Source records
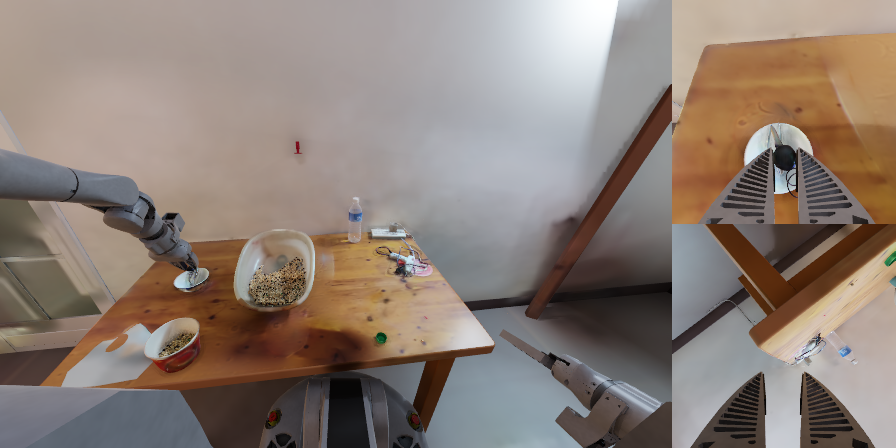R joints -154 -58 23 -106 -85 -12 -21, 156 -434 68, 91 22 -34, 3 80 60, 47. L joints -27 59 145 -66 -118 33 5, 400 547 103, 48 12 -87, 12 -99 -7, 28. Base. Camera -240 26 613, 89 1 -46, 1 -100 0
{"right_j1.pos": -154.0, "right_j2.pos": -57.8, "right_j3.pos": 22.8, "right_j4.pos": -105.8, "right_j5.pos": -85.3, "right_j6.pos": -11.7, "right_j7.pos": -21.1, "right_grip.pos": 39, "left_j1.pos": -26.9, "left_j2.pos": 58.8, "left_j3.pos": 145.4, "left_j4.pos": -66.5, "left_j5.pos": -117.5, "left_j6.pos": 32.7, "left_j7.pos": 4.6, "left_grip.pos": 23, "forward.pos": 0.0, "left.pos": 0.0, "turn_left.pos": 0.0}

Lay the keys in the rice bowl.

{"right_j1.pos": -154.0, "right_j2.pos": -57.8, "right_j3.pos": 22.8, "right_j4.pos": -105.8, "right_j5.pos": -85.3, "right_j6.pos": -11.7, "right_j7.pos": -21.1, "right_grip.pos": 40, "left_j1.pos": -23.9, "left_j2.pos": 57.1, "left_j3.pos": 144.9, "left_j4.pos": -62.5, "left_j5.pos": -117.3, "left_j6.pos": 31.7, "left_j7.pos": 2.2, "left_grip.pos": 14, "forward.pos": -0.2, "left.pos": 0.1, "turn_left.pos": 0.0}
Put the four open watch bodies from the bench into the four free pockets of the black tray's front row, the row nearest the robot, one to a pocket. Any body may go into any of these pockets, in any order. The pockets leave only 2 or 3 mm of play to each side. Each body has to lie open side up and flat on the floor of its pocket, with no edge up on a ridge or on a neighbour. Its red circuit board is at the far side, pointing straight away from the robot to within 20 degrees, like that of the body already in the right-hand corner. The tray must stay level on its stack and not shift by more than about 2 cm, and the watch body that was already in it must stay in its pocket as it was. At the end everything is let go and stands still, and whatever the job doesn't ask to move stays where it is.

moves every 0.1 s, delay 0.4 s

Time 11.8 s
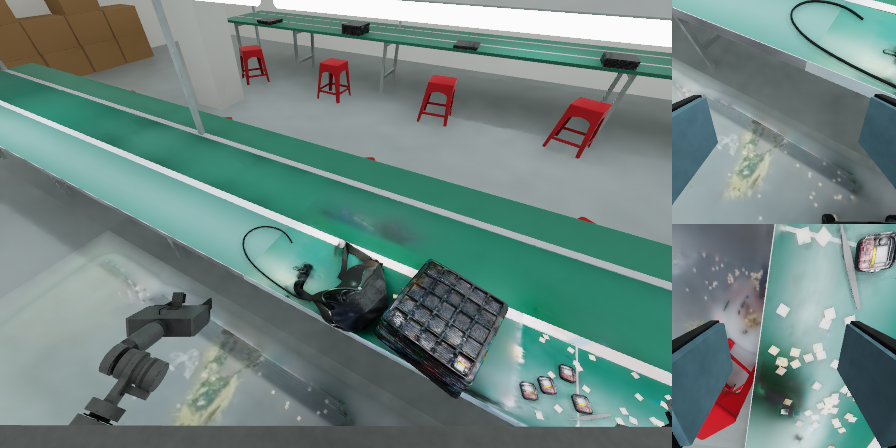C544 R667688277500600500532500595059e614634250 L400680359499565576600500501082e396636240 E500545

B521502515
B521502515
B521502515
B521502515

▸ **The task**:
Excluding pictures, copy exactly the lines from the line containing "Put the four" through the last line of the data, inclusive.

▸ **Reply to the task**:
Put the four open watch bodies from the bench into the four free pockets of the black tray's front row, the row nearest the robot, one to a pocket. Any body may go into any of these pockets, in any order. The pockets leave only 2 or 3 mm of play to each side. Each body has to lie open side up and flat on the floor of its pocket, with no edge up on a ridge or on a neighbour. Its red circuit board is at the far side, pointing straight away from the robot to within 20 degrees, like that of the body already in the right-hand corner. The tray must stay level on its stack and not shift by more than about 2 cm, and the watch body that was already in it must stay in its pocket as it was. At the end everything is let go and stands still, and whatever the job doesn't ask to move stays where it is.

moves every 0.1 s, delay 0.4 s

Time 11.8 s
C544 R667688277500600500532500595059e614634250 L400680359499565576600500501082e396636240 E500545

B521502515
B521502515
B521502515
B521502515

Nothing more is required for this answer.